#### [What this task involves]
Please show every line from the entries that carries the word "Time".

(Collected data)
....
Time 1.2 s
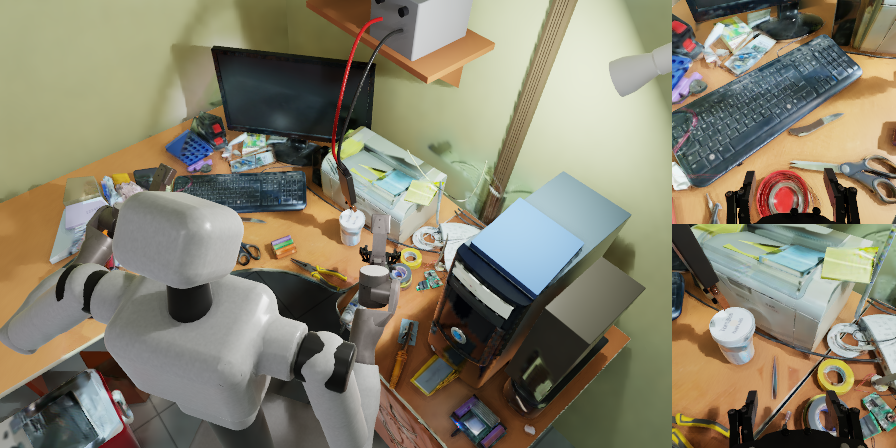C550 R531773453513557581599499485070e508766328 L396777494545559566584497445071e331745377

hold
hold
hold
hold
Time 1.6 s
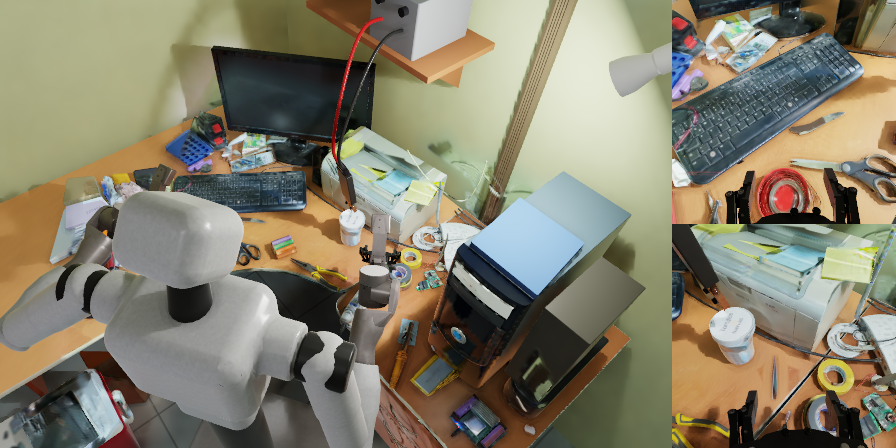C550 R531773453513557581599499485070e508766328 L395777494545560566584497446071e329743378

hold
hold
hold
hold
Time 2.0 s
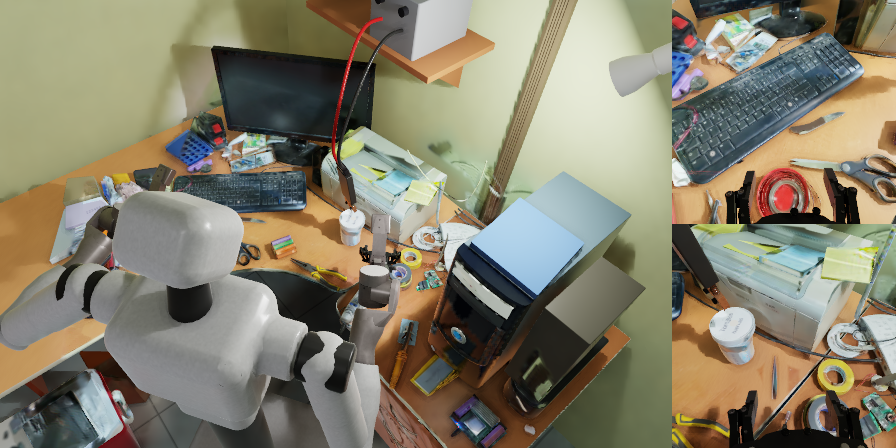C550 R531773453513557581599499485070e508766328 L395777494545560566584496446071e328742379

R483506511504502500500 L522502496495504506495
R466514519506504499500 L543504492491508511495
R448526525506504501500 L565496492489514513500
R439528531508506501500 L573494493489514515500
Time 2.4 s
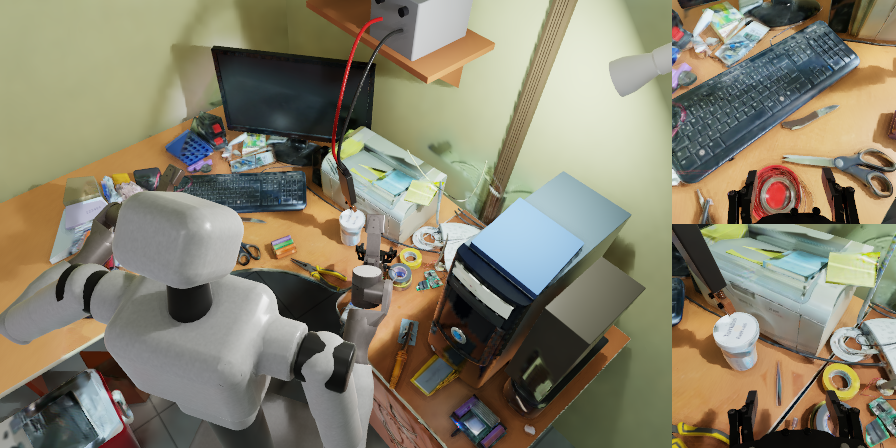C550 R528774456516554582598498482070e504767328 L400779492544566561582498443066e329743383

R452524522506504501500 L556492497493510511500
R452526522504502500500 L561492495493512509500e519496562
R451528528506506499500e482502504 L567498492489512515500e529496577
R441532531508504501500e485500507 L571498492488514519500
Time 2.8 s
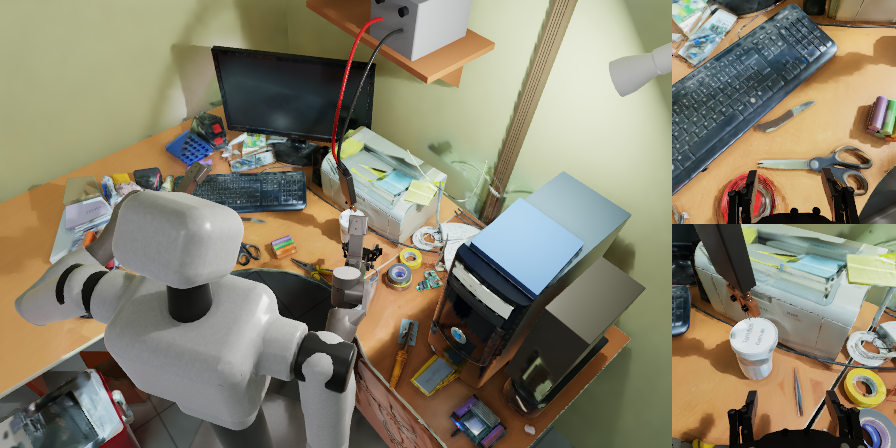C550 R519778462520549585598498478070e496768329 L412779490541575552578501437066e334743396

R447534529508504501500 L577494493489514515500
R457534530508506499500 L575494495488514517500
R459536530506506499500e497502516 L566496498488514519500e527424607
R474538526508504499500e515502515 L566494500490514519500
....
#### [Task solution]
Time 1.2 s
Time 1.6 s
Time 2.0 s
Time 2.4 s
Time 2.8 s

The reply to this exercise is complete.